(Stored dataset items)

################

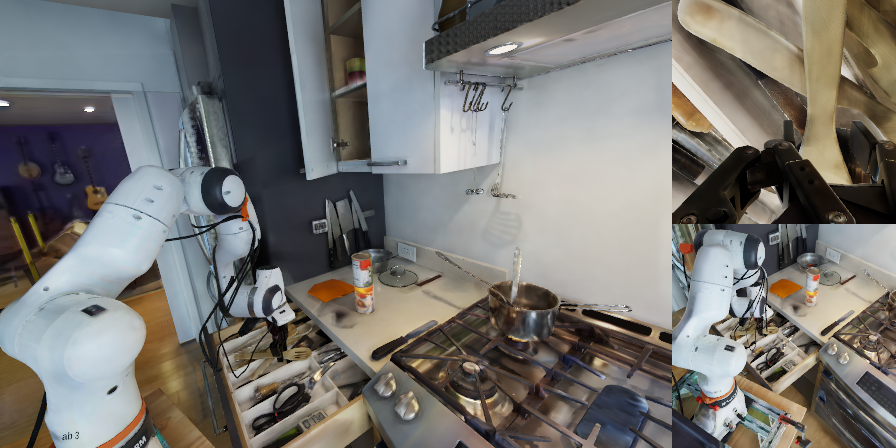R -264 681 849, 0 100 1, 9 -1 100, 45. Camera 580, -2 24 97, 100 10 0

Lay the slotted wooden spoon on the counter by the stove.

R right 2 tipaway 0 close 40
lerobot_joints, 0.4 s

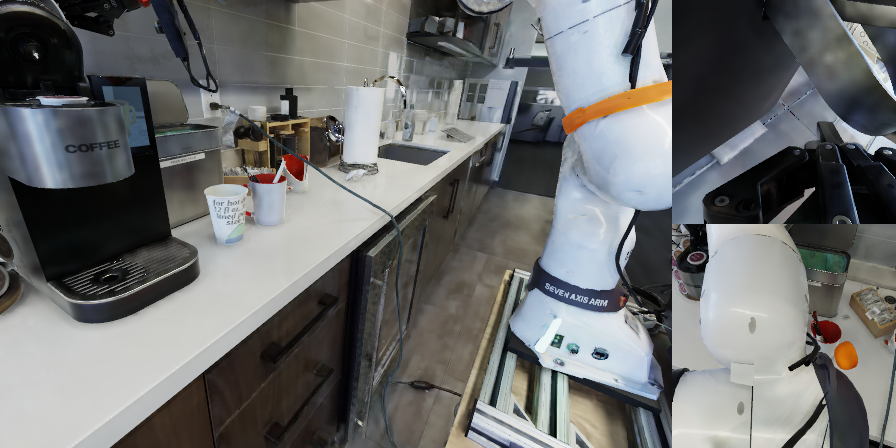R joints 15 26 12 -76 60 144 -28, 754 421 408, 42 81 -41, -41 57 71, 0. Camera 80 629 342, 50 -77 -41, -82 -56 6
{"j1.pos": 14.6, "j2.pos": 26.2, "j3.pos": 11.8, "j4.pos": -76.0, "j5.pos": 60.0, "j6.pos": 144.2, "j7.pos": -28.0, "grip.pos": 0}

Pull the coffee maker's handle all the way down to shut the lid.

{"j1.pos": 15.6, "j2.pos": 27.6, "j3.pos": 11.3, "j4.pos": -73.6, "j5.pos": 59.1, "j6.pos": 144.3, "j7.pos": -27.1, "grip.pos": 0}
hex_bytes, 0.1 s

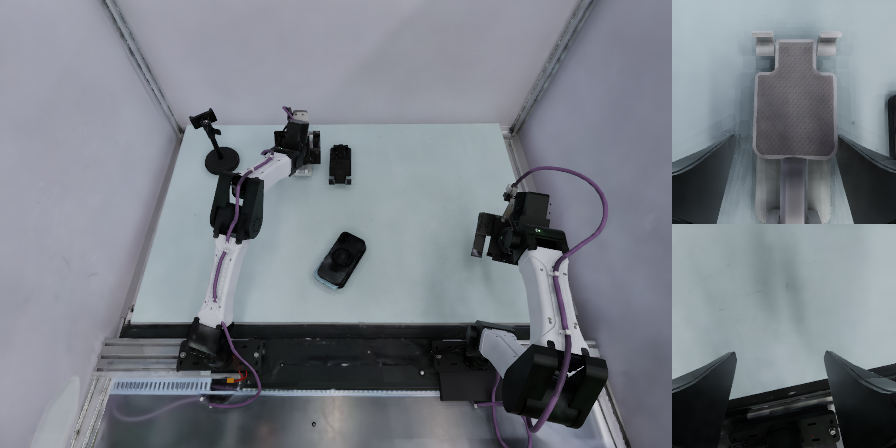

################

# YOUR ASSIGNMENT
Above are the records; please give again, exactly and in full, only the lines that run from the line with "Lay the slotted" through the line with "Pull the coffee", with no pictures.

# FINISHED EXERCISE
Lay the slotted wooden spoon on the counter by the stove.

R right 2 tipaway 0 close 40
lerobot_joints, 0.4 s

R joints 15 26 12 -76 60 144 -28, 754 421 408, 42 81 -41, -41 57 71, 0. Camera 80 629 342, 50 -77 -41, -82 -56 6
{"j1.pos": 14.6, "j2.pos": 26.2, "j3.pos": 11.8, "j4.pos": -76.0, "j5.pos": 60.0, "j6.pos": 144.2, "j7.pos": -28.0, "grip.pos": 0}

Pull the coffee maker's handle all the way down to shut the lid.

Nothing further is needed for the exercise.